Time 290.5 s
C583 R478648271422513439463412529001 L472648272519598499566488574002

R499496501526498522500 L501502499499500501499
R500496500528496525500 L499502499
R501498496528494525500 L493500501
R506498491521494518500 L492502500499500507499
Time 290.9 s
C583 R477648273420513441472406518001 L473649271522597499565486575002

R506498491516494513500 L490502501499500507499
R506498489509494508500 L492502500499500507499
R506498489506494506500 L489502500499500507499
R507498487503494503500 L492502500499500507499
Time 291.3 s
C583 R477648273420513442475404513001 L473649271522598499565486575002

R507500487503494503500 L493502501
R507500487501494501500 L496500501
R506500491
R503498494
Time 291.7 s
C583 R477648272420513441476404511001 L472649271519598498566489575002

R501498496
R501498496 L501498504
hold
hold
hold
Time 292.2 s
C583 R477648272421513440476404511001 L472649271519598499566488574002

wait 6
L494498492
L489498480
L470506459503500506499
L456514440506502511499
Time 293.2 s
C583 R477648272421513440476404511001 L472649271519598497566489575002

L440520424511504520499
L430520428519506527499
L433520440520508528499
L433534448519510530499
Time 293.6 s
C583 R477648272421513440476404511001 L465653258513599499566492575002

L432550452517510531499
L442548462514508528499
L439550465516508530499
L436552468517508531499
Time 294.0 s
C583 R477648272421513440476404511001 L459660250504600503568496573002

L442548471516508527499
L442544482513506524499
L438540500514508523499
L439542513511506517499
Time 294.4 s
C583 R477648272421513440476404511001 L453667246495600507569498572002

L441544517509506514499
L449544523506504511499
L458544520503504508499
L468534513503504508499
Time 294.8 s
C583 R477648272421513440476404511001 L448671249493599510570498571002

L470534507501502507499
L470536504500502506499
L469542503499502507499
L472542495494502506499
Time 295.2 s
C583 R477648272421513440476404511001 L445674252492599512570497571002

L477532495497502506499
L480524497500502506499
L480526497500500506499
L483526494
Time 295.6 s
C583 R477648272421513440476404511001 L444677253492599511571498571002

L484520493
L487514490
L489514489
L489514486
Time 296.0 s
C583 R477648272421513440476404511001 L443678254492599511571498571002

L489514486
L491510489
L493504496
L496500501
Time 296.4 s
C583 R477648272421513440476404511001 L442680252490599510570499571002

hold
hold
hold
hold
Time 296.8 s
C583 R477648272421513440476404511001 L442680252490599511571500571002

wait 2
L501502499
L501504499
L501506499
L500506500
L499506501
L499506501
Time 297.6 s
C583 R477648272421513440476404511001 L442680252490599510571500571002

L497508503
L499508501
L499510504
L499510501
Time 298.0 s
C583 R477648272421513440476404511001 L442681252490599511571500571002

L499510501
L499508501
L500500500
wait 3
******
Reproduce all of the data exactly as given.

Time 290.5 s
C583 R478648271422513439463412529001 L472648272519598499566488574002

R499496501526498522500 L501502499499500501499
R500496500528496525500 L499502499
R501498496528494525500 L493500501
R506498491521494518500 L492502500499500507499
Time 290.9 s
C583 R477648273420513441472406518001 L473649271522597499565486575002

R506498491516494513500 L490502501499500507499
R506498489509494508500 L492502500499500507499
R506498489506494506500 L489502500499500507499
R507498487503494503500 L492502500499500507499
Time 291.3 s
C583 R477648273420513442475404513001 L473649271522598499565486575002

R507500487503494503500 L493502501
R507500487501494501500 L496500501
R506500491
R503498494
Time 291.7 s
C583 R477648272420513441476404511001 L472649271519598498566489575002

R501498496
R501498496 L501498504
hold
hold
hold
Time 292.2 s
C583 R477648272421513440476404511001 L472649271519598499566488574002

wait 6
L494498492
L489498480
L470506459503500506499
L456514440506502511499
Time 293.2 s
C583 R477648272421513440476404511001 L472649271519598497566489575002

L440520424511504520499
L430520428519506527499
L433520440520508528499
L433534448519510530499
Time 293.6 s
C583 R477648272421513440476404511001 L465653258513599499566492575002

L432550452517510531499
L442548462514508528499
L439550465516508530499
L436552468517508531499
Time 294.0 s
C583 R477648272421513440476404511001 L459660250504600503568496573002

L442548471516508527499
L442544482513506524499
L438540500514508523499
L439542513511506517499
Time 294.4 s
C583 R477648272421513440476404511001 L453667246495600507569498572002

L441544517509506514499
L449544523506504511499
L458544520503504508499
L468534513503504508499
Time 294.8 s
C583 R477648272421513440476404511001 L448671249493599510570498571002

L470534507501502507499
L470536504500502506499
L469542503499502507499
L472542495494502506499
Time 295.2 s
C583 R477648272421513440476404511001 L445674252492599512570497571002

L477532495497502506499
L480524497500502506499
L480526497500500506499
L483526494
Time 295.6 s
C583 R477648272421513440476404511001 L444677253492599511571498571002

L484520493
L487514490
L489514489
L489514486
Time 296.0 s
C583 R477648272421513440476404511001 L443678254492599511571498571002

L489514486
L491510489
L493504496
L496500501
Time 296.4 s
C583 R477648272421513440476404511001 L442680252490599510570499571002

hold
hold
hold
hold
Time 296.8 s
C583 R477648272421513440476404511001 L442680252490599511571500571002

wait 2
L501502499
L501504499
L501506499
L500506500
L499506501
L499506501
Time 297.6 s
C583 R477648272421513440476404511001 L442680252490599510571500571002

L497508503
L499508501
L499510504
L499510501
Time 298.0 s
C583 R477648272421513440476404511001 L442681252490599511571500571002

L499510501
L499508501
L500500500
wait 3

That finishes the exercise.